Его даже не волновало, что отец распекал его куда сильнее, чем при их людях. Что отец и в самом деле… был им недоволен.
— Нет чести в том, чтобы смеяться над чужим унижением, как ты не понимаешь?
Корин не понимал. Какая в пекло честь, когда могло погибнуть столько людей? И был уверен, что отец тоже не понимает, потому что он всего лишь повторял слова Эдмунда. Эдмунд тоже не смеялся. Но Эдмунд никогда не был… мягкотелым. Эдмунд мгновенно собрал и привел на помощь Арченланду войска, пока его, Корина, родной отец…
— Можно подумать, они бы вели себя, как рыцари, если бы захватили замок!
Кор рассказал ему о подслушанном приказе Рабадаша. Убить всех мужчин, даже младенцев, поделить между собой женщин, вино и золото. И в ответ от Корина ждали милосердия к калорменцам?
— Тогда чем ты лучше их?! — не выдержал отец. И между ними будто что-то надломилось. — Хороший король никогда не станет…
— А я, слава Льву, не буду королем!
Просто не смогу.
Не выйдет достойного арченландского короля из того, кто смеялся над чужой болью, и неважно, насколько она заслужена. И даже достойного рыцаря не выйдет. И если Кор бежал на Север, прочь от Калормена, то Корин в тот миг был готов бежать на Юг. Туда, где его ненависть смогут понять и принять. Туда, где не будет осуждающего взгляда отца — отца, который сам едва не погубил их дом, — не будет точно такого же взгляда Верховного Короля, которому, конечно же, расскажут, как часто его оруженосец нарушал приказы Эдмунда. И о том, как низко он поступил с безоружным пленником.
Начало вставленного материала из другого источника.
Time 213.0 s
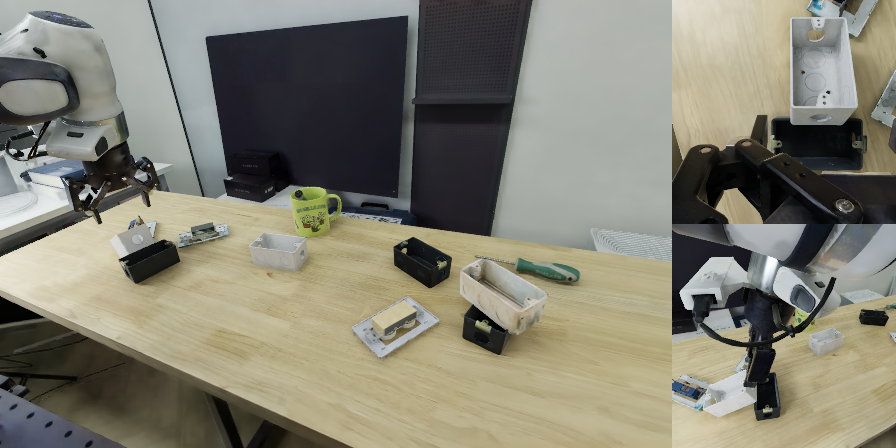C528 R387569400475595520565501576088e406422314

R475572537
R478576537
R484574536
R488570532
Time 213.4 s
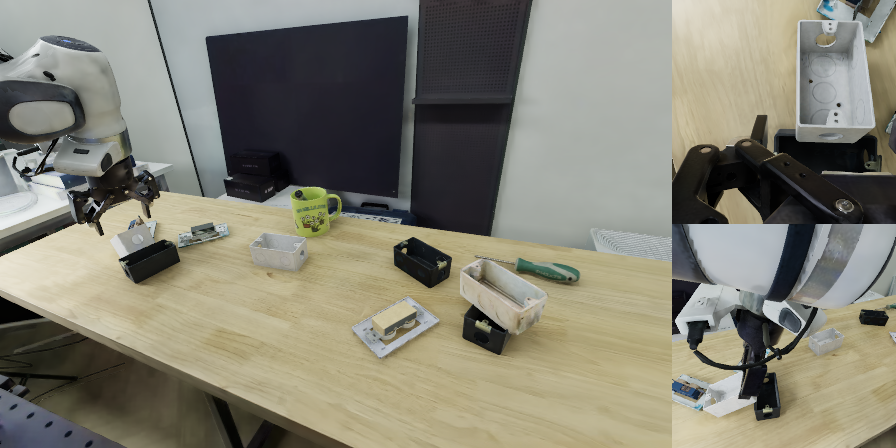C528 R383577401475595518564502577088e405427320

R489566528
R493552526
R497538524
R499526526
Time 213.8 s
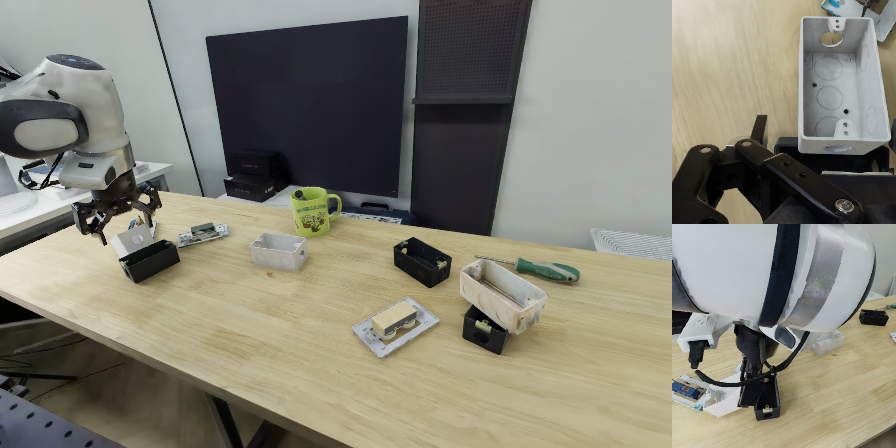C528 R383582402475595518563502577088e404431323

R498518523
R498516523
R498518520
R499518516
Но он так никуда и не сбежал. Причиной тому, как всегда, был Эдмунд. Это он каким-то шестым чувством понял, что одинокому, забившемуся в самый дальний угол своей спальни и ненавидящему весь мир мальчишке нужен кто-то, кто объяснит, что с ним не так. Будто и в самом деле ощутил, как этот мир рухнул у Корина на глазах.
И, слава Льву, платок ему предлагать не стал. Вообще не подал виду, что заметил. Хотя не заметить, в общем-то, было невозможно.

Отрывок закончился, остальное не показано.